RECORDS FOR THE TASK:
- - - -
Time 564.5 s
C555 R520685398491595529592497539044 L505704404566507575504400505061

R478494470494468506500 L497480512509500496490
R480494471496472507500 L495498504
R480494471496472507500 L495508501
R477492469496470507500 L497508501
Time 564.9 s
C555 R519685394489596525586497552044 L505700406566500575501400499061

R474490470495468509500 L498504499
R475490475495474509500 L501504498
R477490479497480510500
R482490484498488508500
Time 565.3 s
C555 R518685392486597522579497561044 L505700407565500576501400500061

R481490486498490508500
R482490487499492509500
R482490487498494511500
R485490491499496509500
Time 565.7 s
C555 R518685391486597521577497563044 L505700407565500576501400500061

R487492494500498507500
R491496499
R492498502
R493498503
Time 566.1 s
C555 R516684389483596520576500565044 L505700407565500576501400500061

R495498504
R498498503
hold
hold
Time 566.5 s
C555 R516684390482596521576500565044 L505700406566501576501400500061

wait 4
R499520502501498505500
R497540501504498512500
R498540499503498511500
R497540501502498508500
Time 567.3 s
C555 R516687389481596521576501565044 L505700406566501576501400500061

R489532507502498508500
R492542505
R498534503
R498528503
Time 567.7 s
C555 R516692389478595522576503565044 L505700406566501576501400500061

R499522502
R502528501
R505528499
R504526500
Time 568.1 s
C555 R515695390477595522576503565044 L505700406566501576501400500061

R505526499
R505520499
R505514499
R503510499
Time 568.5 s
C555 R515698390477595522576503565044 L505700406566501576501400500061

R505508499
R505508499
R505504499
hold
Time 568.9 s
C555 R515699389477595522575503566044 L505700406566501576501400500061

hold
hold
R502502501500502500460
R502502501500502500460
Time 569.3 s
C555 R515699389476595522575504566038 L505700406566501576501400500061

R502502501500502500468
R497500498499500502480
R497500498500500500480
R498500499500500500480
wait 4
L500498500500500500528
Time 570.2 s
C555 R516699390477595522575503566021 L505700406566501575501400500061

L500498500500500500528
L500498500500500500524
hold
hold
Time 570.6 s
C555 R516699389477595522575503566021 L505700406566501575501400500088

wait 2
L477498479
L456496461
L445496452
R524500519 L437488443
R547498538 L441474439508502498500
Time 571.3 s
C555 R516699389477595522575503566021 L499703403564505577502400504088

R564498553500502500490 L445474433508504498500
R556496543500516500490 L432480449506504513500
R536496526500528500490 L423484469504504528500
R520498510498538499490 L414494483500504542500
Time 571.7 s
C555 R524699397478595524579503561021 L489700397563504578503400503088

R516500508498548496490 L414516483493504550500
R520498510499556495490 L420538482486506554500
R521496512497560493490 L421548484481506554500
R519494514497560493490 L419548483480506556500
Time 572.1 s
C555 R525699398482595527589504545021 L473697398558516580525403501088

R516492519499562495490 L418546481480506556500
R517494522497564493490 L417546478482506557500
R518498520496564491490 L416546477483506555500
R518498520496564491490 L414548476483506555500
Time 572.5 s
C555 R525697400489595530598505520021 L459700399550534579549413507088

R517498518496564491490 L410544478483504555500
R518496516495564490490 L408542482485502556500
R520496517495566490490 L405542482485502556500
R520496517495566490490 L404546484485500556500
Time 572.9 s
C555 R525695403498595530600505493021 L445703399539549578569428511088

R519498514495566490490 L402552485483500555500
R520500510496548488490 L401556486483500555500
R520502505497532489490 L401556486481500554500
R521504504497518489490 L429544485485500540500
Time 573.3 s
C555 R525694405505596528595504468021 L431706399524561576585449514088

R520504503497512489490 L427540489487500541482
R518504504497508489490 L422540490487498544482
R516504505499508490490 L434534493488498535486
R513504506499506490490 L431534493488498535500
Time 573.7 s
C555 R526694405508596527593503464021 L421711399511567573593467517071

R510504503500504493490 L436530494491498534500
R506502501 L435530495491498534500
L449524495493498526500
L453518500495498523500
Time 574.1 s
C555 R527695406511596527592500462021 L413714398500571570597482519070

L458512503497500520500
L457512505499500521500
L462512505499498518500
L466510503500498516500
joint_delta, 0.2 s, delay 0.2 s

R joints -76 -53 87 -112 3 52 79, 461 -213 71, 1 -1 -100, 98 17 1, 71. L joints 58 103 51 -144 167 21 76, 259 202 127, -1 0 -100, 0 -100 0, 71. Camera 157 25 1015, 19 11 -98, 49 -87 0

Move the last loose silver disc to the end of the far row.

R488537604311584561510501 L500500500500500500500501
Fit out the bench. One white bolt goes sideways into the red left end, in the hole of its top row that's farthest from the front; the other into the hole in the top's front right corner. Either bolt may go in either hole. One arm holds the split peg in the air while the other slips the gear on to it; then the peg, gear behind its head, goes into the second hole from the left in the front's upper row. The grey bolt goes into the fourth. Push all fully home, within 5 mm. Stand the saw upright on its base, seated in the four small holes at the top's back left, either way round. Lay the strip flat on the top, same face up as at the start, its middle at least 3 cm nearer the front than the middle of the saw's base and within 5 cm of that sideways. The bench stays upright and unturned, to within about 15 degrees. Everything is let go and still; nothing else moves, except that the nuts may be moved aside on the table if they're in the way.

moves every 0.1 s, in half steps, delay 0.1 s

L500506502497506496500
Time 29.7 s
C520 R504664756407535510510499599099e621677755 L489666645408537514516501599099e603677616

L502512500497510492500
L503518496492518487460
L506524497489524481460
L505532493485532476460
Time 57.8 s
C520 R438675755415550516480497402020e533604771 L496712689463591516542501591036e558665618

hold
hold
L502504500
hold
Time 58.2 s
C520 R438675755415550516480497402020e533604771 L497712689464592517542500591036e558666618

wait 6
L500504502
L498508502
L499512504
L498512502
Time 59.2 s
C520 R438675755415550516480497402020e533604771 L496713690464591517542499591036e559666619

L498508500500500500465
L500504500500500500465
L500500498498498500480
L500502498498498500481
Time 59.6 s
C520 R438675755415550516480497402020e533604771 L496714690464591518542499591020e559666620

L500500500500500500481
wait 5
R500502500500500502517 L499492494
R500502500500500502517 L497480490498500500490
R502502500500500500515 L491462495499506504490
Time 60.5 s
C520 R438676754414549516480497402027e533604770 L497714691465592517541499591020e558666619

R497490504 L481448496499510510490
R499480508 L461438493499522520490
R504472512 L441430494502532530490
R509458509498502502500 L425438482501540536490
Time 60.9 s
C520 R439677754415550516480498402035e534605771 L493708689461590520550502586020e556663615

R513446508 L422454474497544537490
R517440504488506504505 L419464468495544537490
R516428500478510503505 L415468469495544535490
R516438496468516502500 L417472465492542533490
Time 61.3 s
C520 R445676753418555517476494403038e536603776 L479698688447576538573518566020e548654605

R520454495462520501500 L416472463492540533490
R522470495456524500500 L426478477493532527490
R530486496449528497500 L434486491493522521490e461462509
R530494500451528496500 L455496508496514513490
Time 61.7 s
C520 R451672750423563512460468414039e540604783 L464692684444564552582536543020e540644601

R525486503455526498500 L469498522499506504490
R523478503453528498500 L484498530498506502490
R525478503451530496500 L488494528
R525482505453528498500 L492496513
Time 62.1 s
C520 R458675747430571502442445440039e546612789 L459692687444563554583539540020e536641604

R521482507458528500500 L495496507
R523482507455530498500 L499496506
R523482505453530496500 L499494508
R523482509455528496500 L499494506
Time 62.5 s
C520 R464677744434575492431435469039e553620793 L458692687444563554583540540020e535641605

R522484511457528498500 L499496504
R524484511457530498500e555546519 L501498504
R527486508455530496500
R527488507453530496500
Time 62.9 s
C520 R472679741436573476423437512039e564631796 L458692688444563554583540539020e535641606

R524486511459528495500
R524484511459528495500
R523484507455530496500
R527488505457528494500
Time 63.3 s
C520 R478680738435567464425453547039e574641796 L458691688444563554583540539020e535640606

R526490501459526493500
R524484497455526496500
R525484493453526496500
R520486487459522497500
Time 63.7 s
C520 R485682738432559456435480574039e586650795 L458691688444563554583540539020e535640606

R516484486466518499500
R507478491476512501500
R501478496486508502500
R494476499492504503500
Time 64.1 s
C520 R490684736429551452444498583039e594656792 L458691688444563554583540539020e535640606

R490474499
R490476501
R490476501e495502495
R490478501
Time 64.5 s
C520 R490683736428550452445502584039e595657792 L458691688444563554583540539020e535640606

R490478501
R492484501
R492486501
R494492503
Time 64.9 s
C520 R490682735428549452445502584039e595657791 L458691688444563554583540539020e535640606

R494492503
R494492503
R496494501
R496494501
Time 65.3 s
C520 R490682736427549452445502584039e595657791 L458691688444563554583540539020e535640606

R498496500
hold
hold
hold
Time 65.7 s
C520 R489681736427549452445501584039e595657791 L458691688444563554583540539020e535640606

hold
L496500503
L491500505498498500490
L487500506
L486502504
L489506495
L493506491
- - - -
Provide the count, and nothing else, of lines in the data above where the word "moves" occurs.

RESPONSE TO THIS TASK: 2